How This Skill Works
Use a symptom-driven remediation workflow (Remediate Decision Tree) to identify root causes and apply targeted actions. Start with quick wins such as enabling the Native Execution Engine, enabling autotune, and enabling AQE, then adjust shuffle partitions and partition sizing, and consult the referenced tuning guides for deeper issues like data skew, Delta Lake optimization, and memory/partition tuning.
When to Use It
- Notebook cells are running slowly or timing out.
- Spark jobs are throttled with HTTP 430 errors.

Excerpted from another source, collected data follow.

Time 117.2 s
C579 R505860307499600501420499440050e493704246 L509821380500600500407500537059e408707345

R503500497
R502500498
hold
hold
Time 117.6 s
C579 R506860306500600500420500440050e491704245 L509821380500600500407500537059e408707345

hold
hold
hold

- Data skew causes unbalanced task execution.
- OOM errors occur during notebook execution.
- Session startup is slow or sessions expire unexpectedly.
Quick Start
- Step 1: Run the notebook health check script and review results in the Monitoring Hub and Fabric Capacity Metrics app.
- Step 2: Enable Native Execution Engine and Autotune: spark.conf.set("spark.native.enabled", "true"); spark.conf.set("spark.ms.autotune.enabled", "true").

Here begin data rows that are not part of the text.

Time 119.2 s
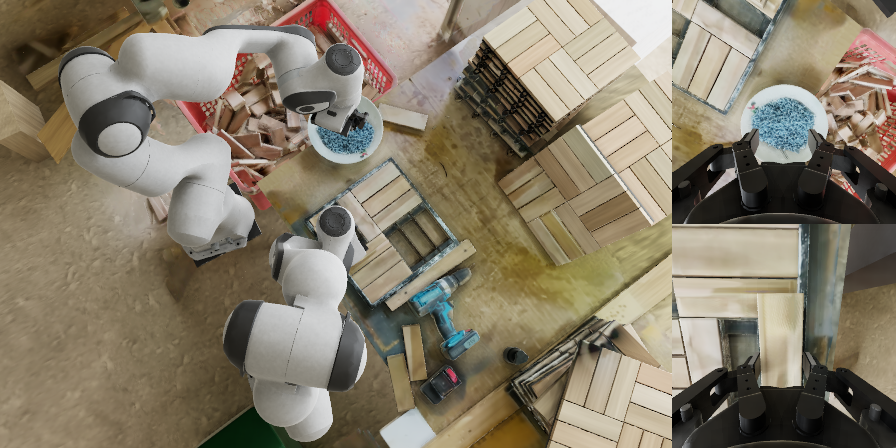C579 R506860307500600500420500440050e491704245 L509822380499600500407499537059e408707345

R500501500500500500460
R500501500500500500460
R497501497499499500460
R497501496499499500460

- Step 3: Right-size shuffle partitions and enable AQE: spark.conf.set("spark.sql.shuffle.partitions", "100"); spark.conf.set("spark.sql.adaptive.enabled", "true"); spark.conf.set("spark.sql.adaptive.coalescePartitions.enabled", "true"); spark.conf.set("spark.sql.adaptive.skewJoin.enabled", "true").
Best Practices
- Enable Native Execution Engine (NEE) to gain 2x–5x speedups (spark.native.enabled = true).
- Enable Autotune (spark.ms.autotune.enabled = true) for adaptive configuration.
- Right-size shuffle partitions based on dataset size to avoid over/under-partitioning.
- Enable Adaptive Query Execution (AQE) with coalescing and skew join handling.
- Prefer DataFrame APIs and break complex queries into staged intermediate writes to reduce Catalyst plan complexity.
Example Use Cases
- Notebook with slow cells: enable NEE, Autotune, and AQE to accelerate execution.
- Spark job hitting HTTP 430: diagnose capacity throttling via Monitoring Hub and adjust concurrency.
- Data skew causing long-tail tasks: diagnose with data-skew tools and repartition accordingly.
- Delta Lake reads/writes degraded: perform Delta Table Optimization.
- OOM errors on large notebooks: resize partitions and adjust memory usage.